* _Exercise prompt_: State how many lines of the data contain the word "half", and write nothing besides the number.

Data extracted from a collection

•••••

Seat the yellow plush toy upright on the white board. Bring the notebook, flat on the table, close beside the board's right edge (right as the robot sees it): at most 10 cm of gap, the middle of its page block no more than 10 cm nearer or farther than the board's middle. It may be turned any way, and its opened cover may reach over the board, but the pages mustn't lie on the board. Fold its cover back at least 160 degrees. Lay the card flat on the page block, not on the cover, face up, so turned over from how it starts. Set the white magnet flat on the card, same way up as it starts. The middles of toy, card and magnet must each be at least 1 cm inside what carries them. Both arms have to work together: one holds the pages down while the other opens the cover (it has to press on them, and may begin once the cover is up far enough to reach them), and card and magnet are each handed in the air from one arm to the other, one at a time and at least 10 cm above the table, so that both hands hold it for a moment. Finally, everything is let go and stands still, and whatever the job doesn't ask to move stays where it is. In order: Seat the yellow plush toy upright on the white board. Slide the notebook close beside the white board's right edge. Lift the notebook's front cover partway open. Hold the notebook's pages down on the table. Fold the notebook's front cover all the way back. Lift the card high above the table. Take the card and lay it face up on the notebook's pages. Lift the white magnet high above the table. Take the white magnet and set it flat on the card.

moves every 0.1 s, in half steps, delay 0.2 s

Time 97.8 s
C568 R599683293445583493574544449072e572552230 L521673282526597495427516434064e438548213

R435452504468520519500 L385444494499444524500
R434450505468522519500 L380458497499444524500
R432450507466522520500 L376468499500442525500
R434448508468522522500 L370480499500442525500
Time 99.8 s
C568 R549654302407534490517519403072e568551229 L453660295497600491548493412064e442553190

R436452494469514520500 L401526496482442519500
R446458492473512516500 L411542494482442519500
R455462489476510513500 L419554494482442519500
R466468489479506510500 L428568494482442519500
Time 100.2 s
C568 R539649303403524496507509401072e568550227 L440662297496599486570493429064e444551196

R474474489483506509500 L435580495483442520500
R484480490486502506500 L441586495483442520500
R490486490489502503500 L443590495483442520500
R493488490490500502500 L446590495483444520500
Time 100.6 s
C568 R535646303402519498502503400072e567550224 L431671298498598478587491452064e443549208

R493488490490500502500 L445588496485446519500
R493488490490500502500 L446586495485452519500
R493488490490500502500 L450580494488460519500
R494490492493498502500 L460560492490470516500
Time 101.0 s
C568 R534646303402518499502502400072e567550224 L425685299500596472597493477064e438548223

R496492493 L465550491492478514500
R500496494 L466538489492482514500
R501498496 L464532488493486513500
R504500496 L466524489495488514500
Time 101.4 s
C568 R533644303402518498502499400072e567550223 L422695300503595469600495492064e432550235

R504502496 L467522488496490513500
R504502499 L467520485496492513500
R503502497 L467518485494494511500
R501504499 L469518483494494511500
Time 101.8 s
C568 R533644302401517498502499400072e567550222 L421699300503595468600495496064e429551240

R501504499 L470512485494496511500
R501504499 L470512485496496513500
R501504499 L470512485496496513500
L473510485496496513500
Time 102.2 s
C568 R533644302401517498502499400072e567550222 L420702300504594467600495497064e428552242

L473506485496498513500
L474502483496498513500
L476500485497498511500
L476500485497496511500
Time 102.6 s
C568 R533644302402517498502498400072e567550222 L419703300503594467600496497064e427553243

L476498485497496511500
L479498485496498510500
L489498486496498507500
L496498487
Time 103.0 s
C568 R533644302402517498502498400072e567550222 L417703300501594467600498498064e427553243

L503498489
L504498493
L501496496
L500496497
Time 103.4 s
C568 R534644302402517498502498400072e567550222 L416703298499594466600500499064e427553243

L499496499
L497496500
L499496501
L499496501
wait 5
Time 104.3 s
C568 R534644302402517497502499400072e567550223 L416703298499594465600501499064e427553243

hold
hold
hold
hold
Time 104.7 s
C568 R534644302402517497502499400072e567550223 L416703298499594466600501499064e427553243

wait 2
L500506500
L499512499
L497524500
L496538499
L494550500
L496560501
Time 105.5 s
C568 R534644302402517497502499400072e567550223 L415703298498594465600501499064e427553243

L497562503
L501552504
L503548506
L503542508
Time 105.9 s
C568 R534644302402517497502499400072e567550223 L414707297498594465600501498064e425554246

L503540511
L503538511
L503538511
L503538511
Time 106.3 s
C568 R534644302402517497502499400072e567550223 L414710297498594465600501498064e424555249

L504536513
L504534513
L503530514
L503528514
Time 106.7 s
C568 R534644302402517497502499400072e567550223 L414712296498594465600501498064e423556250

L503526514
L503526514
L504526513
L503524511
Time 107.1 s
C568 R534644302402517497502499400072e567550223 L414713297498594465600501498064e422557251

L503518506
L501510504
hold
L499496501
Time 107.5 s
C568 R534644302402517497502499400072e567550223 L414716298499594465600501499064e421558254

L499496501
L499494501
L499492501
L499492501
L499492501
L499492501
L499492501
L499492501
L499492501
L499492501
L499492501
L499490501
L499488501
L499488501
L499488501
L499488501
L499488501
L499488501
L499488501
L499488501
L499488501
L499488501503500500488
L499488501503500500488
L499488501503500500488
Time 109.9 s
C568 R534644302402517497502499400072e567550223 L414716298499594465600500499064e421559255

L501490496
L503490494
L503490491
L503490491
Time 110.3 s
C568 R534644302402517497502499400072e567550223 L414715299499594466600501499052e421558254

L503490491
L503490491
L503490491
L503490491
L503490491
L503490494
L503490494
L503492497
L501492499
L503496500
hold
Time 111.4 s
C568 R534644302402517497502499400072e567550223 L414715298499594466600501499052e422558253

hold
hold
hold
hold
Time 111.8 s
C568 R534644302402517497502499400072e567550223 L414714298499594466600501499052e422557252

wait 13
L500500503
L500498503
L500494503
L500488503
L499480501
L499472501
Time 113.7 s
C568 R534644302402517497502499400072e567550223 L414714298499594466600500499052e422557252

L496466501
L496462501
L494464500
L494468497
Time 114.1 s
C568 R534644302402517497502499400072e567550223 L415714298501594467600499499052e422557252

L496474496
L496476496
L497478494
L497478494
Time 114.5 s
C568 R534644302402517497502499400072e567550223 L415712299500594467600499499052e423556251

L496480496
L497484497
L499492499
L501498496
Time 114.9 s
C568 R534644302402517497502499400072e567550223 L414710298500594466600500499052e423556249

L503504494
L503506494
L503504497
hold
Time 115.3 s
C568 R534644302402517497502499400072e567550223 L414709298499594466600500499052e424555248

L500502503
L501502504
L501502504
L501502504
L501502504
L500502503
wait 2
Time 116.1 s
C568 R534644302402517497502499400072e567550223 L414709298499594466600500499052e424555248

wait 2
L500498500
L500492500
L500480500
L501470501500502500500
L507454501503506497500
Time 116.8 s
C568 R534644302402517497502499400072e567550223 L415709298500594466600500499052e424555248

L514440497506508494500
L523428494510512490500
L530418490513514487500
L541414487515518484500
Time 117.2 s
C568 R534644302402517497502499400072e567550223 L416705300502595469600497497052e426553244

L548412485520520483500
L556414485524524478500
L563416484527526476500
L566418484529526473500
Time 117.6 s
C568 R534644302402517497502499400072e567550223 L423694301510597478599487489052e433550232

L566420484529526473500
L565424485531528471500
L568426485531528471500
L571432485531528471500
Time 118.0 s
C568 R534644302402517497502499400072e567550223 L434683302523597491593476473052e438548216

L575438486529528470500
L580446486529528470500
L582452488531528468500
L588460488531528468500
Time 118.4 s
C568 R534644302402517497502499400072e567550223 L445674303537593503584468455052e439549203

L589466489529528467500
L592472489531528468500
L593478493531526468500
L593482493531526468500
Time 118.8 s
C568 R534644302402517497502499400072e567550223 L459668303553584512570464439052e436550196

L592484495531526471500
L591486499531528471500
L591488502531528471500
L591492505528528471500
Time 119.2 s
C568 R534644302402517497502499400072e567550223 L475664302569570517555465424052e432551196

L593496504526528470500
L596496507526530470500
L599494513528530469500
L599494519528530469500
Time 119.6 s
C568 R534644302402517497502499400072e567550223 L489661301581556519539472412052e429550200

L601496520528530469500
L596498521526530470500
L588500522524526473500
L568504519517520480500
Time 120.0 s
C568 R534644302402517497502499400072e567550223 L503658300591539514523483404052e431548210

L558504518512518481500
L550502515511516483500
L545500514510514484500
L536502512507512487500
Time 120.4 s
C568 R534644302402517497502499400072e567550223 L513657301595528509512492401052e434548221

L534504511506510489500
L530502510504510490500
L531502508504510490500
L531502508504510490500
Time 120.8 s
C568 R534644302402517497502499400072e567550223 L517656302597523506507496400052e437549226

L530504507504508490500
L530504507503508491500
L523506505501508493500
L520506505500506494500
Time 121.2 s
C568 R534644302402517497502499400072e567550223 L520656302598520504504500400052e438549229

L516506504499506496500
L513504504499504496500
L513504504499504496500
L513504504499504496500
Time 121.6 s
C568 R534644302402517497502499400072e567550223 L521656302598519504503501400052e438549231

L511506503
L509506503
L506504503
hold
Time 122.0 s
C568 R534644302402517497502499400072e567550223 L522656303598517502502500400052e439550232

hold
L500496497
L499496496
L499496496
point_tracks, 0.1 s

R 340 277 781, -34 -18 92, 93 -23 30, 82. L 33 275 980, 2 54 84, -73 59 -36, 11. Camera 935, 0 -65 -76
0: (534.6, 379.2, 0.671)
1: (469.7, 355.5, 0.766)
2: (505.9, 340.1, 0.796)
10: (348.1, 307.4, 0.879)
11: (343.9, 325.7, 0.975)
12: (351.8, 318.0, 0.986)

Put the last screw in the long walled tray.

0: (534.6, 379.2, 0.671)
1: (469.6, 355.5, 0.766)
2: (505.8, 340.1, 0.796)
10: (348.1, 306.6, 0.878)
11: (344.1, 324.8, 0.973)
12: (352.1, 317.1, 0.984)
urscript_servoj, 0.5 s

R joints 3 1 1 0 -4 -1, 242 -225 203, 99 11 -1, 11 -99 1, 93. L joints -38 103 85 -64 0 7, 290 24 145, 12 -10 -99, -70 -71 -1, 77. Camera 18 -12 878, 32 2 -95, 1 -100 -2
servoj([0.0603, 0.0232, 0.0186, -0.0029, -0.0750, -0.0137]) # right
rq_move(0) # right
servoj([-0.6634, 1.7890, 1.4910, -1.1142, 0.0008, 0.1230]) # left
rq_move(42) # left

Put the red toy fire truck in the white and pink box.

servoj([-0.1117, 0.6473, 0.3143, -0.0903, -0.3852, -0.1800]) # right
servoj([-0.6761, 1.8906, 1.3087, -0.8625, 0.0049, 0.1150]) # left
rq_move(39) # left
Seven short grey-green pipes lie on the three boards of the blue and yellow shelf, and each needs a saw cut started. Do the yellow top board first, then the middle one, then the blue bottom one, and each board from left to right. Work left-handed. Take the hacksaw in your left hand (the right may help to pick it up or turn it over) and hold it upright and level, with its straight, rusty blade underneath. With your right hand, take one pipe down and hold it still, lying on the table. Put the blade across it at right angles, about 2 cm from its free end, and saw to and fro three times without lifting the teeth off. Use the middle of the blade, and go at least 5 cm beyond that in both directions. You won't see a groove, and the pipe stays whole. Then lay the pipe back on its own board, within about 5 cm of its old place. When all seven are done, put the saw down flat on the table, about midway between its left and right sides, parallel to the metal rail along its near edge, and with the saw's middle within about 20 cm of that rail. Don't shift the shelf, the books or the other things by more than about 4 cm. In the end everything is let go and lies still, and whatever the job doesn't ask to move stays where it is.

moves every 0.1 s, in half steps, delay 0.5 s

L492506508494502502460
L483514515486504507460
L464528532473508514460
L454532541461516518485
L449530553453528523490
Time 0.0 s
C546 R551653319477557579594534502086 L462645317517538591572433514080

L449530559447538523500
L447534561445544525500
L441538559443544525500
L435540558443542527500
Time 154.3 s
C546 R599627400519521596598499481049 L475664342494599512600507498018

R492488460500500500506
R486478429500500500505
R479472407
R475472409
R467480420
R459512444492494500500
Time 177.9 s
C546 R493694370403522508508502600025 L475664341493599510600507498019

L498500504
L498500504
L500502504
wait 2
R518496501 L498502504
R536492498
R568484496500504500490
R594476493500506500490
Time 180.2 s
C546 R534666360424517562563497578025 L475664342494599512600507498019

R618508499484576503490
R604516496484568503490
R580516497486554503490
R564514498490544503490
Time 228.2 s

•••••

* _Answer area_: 2